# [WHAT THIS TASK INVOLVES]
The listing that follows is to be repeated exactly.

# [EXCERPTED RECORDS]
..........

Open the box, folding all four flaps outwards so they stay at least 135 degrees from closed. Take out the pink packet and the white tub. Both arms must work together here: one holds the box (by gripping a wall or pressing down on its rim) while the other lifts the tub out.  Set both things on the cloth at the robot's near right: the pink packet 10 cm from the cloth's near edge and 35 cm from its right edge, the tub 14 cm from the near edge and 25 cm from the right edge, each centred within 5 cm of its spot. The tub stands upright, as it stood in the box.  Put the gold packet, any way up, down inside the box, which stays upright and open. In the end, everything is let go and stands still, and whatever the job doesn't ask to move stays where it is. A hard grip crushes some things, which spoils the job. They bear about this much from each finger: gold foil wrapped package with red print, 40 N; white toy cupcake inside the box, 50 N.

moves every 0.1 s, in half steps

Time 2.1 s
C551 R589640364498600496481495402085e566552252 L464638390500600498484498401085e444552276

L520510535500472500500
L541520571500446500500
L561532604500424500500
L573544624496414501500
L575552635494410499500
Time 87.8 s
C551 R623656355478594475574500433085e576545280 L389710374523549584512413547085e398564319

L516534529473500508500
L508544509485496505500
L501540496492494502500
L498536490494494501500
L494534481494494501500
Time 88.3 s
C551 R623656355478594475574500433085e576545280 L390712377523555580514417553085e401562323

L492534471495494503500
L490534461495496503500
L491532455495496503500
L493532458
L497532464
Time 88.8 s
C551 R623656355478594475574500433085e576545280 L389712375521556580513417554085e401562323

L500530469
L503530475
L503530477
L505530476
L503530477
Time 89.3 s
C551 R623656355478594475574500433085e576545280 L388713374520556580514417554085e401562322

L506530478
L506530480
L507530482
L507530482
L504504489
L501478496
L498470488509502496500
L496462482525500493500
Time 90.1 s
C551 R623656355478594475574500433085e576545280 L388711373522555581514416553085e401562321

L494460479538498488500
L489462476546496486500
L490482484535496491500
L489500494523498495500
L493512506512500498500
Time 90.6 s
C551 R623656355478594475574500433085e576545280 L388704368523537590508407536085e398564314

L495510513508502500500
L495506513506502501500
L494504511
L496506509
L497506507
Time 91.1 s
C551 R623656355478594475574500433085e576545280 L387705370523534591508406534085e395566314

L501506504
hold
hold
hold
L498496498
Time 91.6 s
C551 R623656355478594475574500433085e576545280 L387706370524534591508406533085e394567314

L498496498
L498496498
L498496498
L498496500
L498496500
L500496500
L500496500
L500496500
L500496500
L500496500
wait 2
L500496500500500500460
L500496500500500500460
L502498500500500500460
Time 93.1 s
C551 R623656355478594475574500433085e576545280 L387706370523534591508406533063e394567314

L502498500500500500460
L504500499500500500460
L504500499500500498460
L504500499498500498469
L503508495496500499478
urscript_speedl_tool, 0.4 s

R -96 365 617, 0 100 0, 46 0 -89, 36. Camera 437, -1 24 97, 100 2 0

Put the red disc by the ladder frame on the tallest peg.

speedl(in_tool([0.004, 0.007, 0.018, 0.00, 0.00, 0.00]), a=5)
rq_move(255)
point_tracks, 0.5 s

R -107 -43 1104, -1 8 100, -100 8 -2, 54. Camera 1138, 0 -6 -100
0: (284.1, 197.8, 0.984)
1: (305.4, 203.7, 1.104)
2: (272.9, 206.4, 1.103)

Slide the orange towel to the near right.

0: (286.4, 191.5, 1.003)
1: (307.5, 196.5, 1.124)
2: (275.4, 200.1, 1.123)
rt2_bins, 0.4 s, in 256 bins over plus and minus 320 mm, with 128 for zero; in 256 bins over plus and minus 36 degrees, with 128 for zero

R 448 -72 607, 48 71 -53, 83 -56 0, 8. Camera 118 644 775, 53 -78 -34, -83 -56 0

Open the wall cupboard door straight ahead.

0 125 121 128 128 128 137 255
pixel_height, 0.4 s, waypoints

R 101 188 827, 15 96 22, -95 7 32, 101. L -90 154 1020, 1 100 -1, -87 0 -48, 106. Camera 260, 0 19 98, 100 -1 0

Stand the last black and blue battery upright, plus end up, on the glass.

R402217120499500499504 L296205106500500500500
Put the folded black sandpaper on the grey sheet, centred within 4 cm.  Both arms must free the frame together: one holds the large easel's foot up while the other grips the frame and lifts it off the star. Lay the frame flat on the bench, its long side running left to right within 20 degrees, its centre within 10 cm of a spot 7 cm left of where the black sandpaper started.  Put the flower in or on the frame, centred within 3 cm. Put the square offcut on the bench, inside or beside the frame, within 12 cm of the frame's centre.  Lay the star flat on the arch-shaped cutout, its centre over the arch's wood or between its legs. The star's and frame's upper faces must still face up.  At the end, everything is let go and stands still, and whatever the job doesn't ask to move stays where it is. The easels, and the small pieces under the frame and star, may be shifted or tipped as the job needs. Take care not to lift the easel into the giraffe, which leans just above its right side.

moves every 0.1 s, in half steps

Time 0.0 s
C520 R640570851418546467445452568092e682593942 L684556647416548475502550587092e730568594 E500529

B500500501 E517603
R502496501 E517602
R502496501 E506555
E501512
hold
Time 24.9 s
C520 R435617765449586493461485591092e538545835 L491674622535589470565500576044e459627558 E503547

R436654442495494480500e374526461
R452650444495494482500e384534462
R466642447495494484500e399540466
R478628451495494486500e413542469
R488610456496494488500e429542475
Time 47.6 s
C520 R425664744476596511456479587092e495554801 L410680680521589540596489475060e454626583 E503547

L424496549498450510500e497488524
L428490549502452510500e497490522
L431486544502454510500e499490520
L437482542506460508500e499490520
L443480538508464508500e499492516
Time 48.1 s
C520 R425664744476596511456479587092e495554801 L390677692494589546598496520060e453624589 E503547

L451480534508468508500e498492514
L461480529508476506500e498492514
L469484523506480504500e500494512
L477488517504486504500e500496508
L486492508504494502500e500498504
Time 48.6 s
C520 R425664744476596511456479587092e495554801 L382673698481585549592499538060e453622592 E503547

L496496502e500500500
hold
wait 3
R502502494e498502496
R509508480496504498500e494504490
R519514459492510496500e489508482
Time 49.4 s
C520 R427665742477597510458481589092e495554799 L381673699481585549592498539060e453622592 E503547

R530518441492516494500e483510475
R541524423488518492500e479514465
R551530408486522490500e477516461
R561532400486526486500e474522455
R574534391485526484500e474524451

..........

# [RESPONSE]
Open the box, folding all four flaps outwards so they stay at least 135 degrees from closed. Take out the pink packet and the white tub. Both arms must work together here: one holds the box (by gripping a wall or pressing down on its rim) while the other lifts the tub out.  Set both things on the cloth at the robot's near right: the pink packet 10 cm from the cloth's near edge and 35 cm from its right edge, the tub 14 cm from the near edge and 25 cm from the right edge, each centred within 5 cm of its spot. The tub stands upright, as it stood in the box.  Put the gold packet, any way up, down inside the box, which stays upright and open. In the end, everything is let go and stands still, and whatever the job doesn't ask to move stays where it is. A hard grip crushes some things, which spoils the job. They bear about this much from each finger: gold foil wrapped package with red print, 40 N; white toy cupcake inside the box, 50 N.

moves every 0.1 s, in half steps

Time 2.1 s
C551 R589640364498600496481495402085e566552252 L464638390500600498484498401085e444552276

L520510535500472500500
L541520571500446500500
L561532604500424500500
L573544624496414501500
L575552635494410499500
Time 87.8 s
C551 R623656355478594475574500433085e576545280 L389710374523549584512413547085e398564319

L516534529473500508500
L508544509485496505500
L501540496492494502500
L498536490494494501500
L494534481494494501500
Time 88.3 s
C551 R623656355478594475574500433085e576545280 L390712377523555580514417553085e401562323

L492534471495494503500
L490534461495496503500
L491532455495496503500
L493532458
L497532464
Time 88.8 s
C551 R623656355478594475574500433085e576545280 L389712375521556580513417554085e401562323

L500530469
L503530475
L503530477
L505530476
L503530477
Time 89.3 s
C551 R623656355478594475574500433085e576545280 L388713374520556580514417554085e401562322

L506530478
L506530480
L507530482
L507530482
L504504489
L501478496
L498470488509502496500
L496462482525500493500
Time 90.1 s
C551 R623656355478594475574500433085e576545280 L388711373522555581514416553085e401562321

L494460479538498488500
L489462476546496486500
L490482484535496491500
L489500494523498495500
L493512506512500498500
Time 90.6 s
C551 R623656355478594475574500433085e576545280 L388704368523537590508407536085e398564314

L495510513508502500500
L495506513506502501500
L494504511
L496506509
L497506507
Time 91.1 s
C551 R623656355478594475574500433085e576545280 L387705370523534591508406534085e395566314

L501506504
hold
hold
hold
L498496498
Time 91.6 s
C551 R623656355478594475574500433085e576545280 L387706370524534591508406533085e394567314

L498496498
L498496498
L498496498
L498496500
L498496500
L500496500
L500496500
L500496500
L500496500
L500496500
wait 2
L500496500500500500460
L500496500500500500460
L502498500500500500460
Time 93.1 s
C551 R623656355478594475574500433085e576545280 L387706370523534591508406533063e394567314

L502498500500500500460
L504500499500500500460
L504500499500500498460
L504500499498500498469
L503508495496500499478
urscript_speedl_tool, 0.4 s

R -96 365 617, 0 100 0, 46 0 -89, 36. Camera 437, -1 24 97, 100 2 0

Put the red disc by the ladder frame on the tallest peg.

speedl(in_tool([0.004, 0.007, 0.018, 0.00, 0.00, 0.00]), a=5)
rq_move(255)
point_tracks, 0.5 s

R -107 -43 1104, -1 8 100, -100 8 -2, 54. Camera 1138, 0 -6 -100
0: (284.1, 197.8, 0.984)
1: (305.4, 203.7, 1.104)
2: (272.9, 206.4, 1.103)

Slide the orange towel to the near right.

0: (286.4, 191.5, 1.003)
1: (307.5, 196.5, 1.124)
2: (275.4, 200.1, 1.123)
rt2_bins, 0.4 s, in 256 bins over plus and minus 320 mm, with 128 for zero; in 256 bins over plus and minus 36 degrees, with 128 for zero

R 448 -72 607, 48 71 -53, 83 -56 0, 8. Camera 118 644 775, 53 -78 -34, -83 -56 0

Open the wall cupboard door straight ahead.

0 125 121 128 128 128 137 255
pixel_height, 0.4 s, waypoints

R 101 188 827, 15 96 22, -95 7 32, 101. L -90 154 1020, 1 100 -1, -87 0 -48, 106. Camera 260, 0 19 98, 100 -1 0

Stand the last black and blue battery upright, plus end up, on the glass.

R402217120499500499504 L296205106500500500500
Put the folded black sandpaper on the grey sheet, centred within 4 cm.  Both arms must free the frame together: one holds the large easel's foot up while the other grips the frame and lifts it off the star. Lay the frame flat on the bench, its long side running left to right within 20 degrees, its centre within 10 cm of a spot 7 cm left of where the black sandpaper started.  Put the flower in or on the frame, centred within 3 cm. Put the square offcut on the bench, inside or beside the frame, within 12 cm of the frame's centre.  Lay the star flat on the arch-shaped cutout, its centre over the arch's wood or between its legs. The star's and frame's upper faces must still face up.  At the end, everything is let go and stands still, and whatever the job doesn't ask to move stays where it is. The easels, and the small pieces under the frame and star, may be shifted or tipped as the job needs. Take care not to lift the easel into the giraffe, which leans just above its right side.

moves every 0.1 s, in half steps

Time 0.0 s
C520 R640570851418546467445452568092e682593942 L684556647416548475502550587092e730568594 E500529

B500500501 E517603
R502496501 E517602
R502496501 E506555
E501512
hold
Time 24.9 s
C520 R435617765449586493461485591092e538545835 L491674622535589470565500576044e459627558 E503547

R436654442495494480500e374526461
R452650444495494482500e384534462
R466642447495494484500e399540466
R478628451495494486500e413542469
R488610456496494488500e429542475
Time 47.6 s
C520 R425664744476596511456479587092e495554801 L410680680521589540596489475060e454626583 E503547

L424496549498450510500e497488524
L428490549502452510500e497490522
L431486544502454510500e499490520
L437482542506460508500e499490520
L443480538508464508500e499492516
Time 48.1 s
C520 R425664744476596511456479587092e495554801 L390677692494589546598496520060e453624589 E503547

L451480534508468508500e498492514
L461480529508476506500e498492514
L469484523506480504500e500494512
L477488517504486504500e500496508
L486492508504494502500e500498504
Time 48.6 s
C520 R425664744476596511456479587092e495554801 L382673698481585549592499538060e453622592 E503547

L496496502e500500500
hold
wait 3
R502502494e498502496
R509508480496504498500e494504490
R519514459492510496500e489508482
Time 49.4 s
C520 R427665742477597510458481589092e495554799 L381673699481585549592498539060e453622592 E503547

R530518441492516494500e483510475
R541524423488518492500e479514465
R551530408486522490500e477516461
R561532400486526486500e474522455
R574534391485526484500e474524451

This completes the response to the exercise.